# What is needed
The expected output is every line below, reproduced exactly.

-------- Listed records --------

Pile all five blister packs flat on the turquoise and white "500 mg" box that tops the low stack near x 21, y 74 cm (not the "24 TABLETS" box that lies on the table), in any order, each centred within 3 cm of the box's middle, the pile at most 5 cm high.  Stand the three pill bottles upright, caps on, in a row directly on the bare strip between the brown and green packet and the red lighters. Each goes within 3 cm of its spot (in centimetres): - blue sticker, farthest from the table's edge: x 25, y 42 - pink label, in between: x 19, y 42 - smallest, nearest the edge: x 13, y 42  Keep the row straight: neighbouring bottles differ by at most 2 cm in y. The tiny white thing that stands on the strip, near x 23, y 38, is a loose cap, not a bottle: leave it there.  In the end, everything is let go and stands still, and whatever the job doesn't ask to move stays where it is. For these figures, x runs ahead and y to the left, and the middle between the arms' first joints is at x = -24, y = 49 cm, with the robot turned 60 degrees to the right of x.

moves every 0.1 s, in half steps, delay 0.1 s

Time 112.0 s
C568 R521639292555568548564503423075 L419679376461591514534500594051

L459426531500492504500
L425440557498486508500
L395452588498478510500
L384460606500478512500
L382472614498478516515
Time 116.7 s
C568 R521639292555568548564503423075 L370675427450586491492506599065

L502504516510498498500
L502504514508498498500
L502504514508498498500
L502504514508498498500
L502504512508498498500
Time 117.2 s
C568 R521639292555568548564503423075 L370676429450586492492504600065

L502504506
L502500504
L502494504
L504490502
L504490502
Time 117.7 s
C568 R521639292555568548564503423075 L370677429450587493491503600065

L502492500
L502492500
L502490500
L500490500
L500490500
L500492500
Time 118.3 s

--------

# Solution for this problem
Pile all five blister packs flat on the turquoise and white "500 mg" box that tops the low stack near x 21, y 74 cm (not the "24 TABLETS" box that lies on the table), in any order, each centred within 3 cm of the box's middle, the pile at most 5 cm high.  Stand the three pill bottles upright, caps on, in a row directly on the bare strip between the brown and green packet and the red lighters. Each goes within 3 cm of its spot (in centimetres): - blue sticker, farthest from the table's edge: x 25, y 42 - pink label, in between: x 19, y 42 - smallest, nearest the edge: x 13, y 42  Keep the row straight: neighbouring bottles differ by at most 2 cm in y. The tiny white thing that stands on the strip, near x 23, y 38, is a loose cap, not a bottle: leave it there.  In the end, everything is let go and stands still, and whatever the job doesn't ask to move stays where it is. For these figures, x runs ahead and y to the left, and the middle between the arms' first joints is at x = -24, y = 49 cm, with the robot turned 60 degrees to the right of x.

moves every 0.1 s, in half steps, delay 0.1 s

Time 112.0 s
C568 R521639292555568548564503423075 L419679376461591514534500594051

L459426531500492504500
L425440557498486508500
L395452588498478510500
L384460606500478512500
L382472614498478516515
Time 116.7 s
C568 R521639292555568548564503423075 L370675427450586491492506599065

L502504516510498498500
L502504514508498498500
L502504514508498498500
L502504514508498498500
L502504512508498498500
Time 117.2 s
C568 R521639292555568548564503423075 L370676429450586492492504600065

L502504506
L502500504
L502494504
L504490502
L504490502
Time 117.7 s
C568 R521639292555568548564503423075 L370677429450587493491503600065

L502492500
L502492500
L502490500
L500490500
L500490500
L500492500
Time 118.3 s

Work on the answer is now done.